Rize'nin diğer önemli bir sorununu da bir türlü bitirilemeyen Ovit Tüneli oluşturmaktadır. AKP İktidarınca her ne kadar  projenin şekillenmeye başladığı ifade edilse de, tünelin çift tüp olarak 14 bin 700 metre uzunluğunda olacağı zikredilse de işin ne zaman bitirileceği, ihale tarihi bir türlü söylenmemektedir. Avrupa`dan çok önemli firmalar tünelin havalandırma projesi ile ilgili çalışmalara başladı denmekte fakat  havalandırmadan önce gelmesi gereken tünelin kendisi ve ışıklandırma projesi hakkında detaylı bilgi basında yer almamaktadır.
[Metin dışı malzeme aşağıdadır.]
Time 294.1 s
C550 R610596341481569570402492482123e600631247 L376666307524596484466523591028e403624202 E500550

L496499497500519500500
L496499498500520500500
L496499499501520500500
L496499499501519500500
Yapılan maliyet hesaplaması kapsamında Tünelin bir kilometresi 20 Milyon TL' sına mal olacak denmektedir, yani tünelin toplam maliyeti 294 Milyon TL düzeyindedir. Bu rakamın ne kadarına kaynak ayrıldığı ise şu an belli değildir. TBMM' inde kabul edilen 2011 Yılı Bütçe Kanunu tasarısında Karayolları Yatırımları için ayrıştırılmamış bir toplam yer almaktadır. İktidar kanadının Ovit Tüneli konusunda ne denli samimi olduğu Yatırım Programının Resmi Gazete yayınlanması ve bu projeye konan ödenek rakamının netleşmesi ile ortaya çıkacaktır.
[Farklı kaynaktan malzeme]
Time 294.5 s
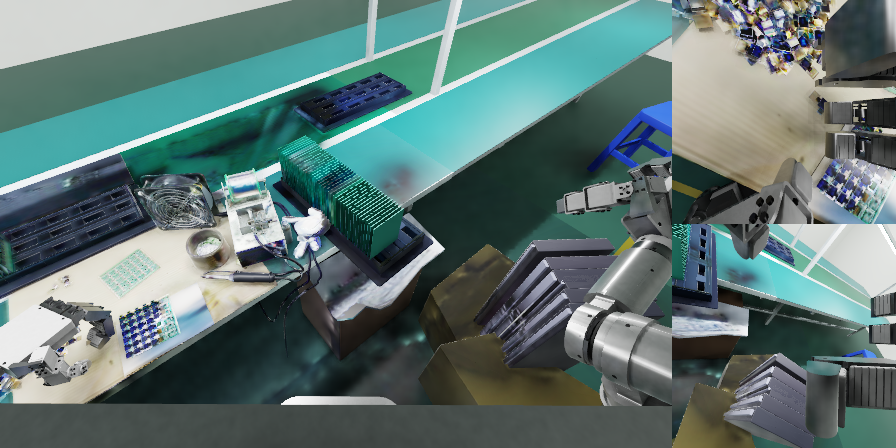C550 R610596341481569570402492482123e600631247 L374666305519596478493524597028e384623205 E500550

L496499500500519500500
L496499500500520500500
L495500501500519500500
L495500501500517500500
2011 yılı ülkemiz için çok önemli gelişmelere sahne olacaktır, her şeyden önce 12.Haziran.2011 günü yapılacak olan seçimler  Türk Milleti için bu karanlık tablodan, teslimiyetçi zihniyetten ve bölünme projelerinden kurtuluşu simgelemektedir. Bu bağlamda yeni yılın Yüce Türk Milletine aydınlık bir geleceğe ve her şeyden önce hayırlara vesile olmasını dilerim.